To prevent privilege escalation, the admin granting a scope must themselves hold that scope.
Granting iotman: scopes to an OAuth2 client (client_credentials)
POST /api/workspaces/{ws}/oauth2-clients/{clientId}/iotman-scopes
Content-Type: application/json
{ "scope": "iotman:sensor-data:read" }A client_credentials token for that client may then request this scope. The
previous blanket "any Admin scope" behaviour for audience=iotman-webapp is
removed — clients only get what they have been explicitly granted.
UserInfo endpoint
IoTMan exposes a standard OpenID Connect UserInfo endpoint for retrieving profile claims and custom metadata about an authenticated end-user.
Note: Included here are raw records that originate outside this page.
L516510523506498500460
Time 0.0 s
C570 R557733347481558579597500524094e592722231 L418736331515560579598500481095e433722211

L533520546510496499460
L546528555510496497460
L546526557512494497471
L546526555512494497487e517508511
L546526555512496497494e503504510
GET https://iotman.io/oauth2/userinfo
Authorization: Bearer <access-token>It returns the user's standard claims plus any entries from their metadata store:
{
"sub": "<user-uuid>",
"email": "alice@example.com",
"ingest_context": { "channels": ["temperature"], "tier": "gold" }
}Custom metadata keys (such as ingest_context) are set by workspace admins or external workers via the management API. They are merged as top-level fields alongside sub and email.
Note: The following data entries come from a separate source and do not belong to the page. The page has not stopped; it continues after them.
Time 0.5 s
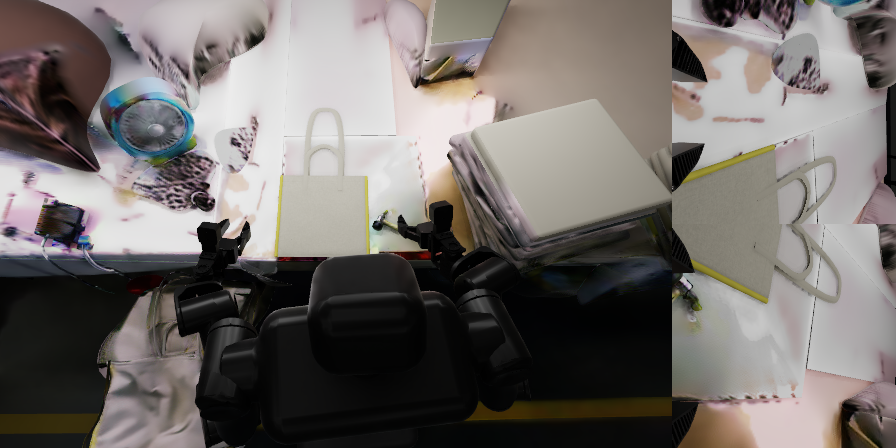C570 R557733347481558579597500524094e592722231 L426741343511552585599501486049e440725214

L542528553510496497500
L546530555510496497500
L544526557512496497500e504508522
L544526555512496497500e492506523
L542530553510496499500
Device tokens are not supported. Client Credentials tokens have no associated end-user — calling /oauth2/userinfo with one returns 400.
Token metadata API
Workspace admins and external workers can attach arbitrary JSONB metadata to end-users and OAuth2 clients. This metadata is managed via the management API and is distinct from scopes, which control operation-level access.
End-user metadata
GET /api/workspaces/{ws}/end-users/{email}/metadata
PUT /api/workspaces/{ws}/end-users/{email}/metadata/{key}
DELETE /api/workspaces/{ws}/end-users/{email}/metadata/{key}PUT body: { "value": <any JSON> }
The reserved key ingest_context has special behaviour: its value is stamped into sensor_data.metadata at ingestion time whenever that end-user submits data via a PKCE-authenticated endpoint. This captures the user's authorization context as a write-time snapshot — changing it later does not affect existing datapoints.
Client metadata
GET /api/workspaces/{ws}/clients/{clientId}/metadata
PUT /api/workspaces/{ws}/clients/{clientId}/metadata/{key}
DELETE /api/workspaces/{ws}/clients/{clientId}/metadata/{key}Client metadata is not embedded in datapoints — device context is static and can be joined at query time using the oauth2_client_id recorded in sensor_data.metadata.
Token-metadata endpoints require iotman:token-metadata:read for reads and iotman:token-metadata:write for writes. Both are included in the Admin role.
JWKS reference
IoTMan exposes its public signing key at:
GET https://iotman.io/.well-known/jwks.jsonExample response:
{
"keys": [
{
"kty": "RSA",
"use": "sig",
"alg": "RS256",
"kid": "2026-key-1",
"n": "...",
"e": "AQAB"
}
]
}Most JWT libraries support JWKS-based verification out of the box. Examples:
# Python — PyJWT
from jwt import PyJWKClient, decode
jwks_client = PyJWKClient("https://iotman.io/.well-known/jwks.json")
signing_key = jwks_client.get_signing_key_from_jwt(token)
payload = decode(token, signing_key.key, algorithms=["RS256"],
audience="<your-workspace-slug>")
# Verify the required scope is present
assert "sensor:read" in payload["scope"].split()// Node.js — jose
import { createRemoteJWKSet, jwtVerify } from "jose";
const JWKS = createRemoteJWKSet(new URL("https://iotman.io/.well-known/jwks.json"));
const { payload } = await jwtVerify(token, JWKS, {
audience: "<your-workspace-slug>",
});
assert(payload.scope.split(" ").includes("sensor:read"));Critical: always verify both aud (workspace UUID) and the required scope. Verifying only the signature is insufficient.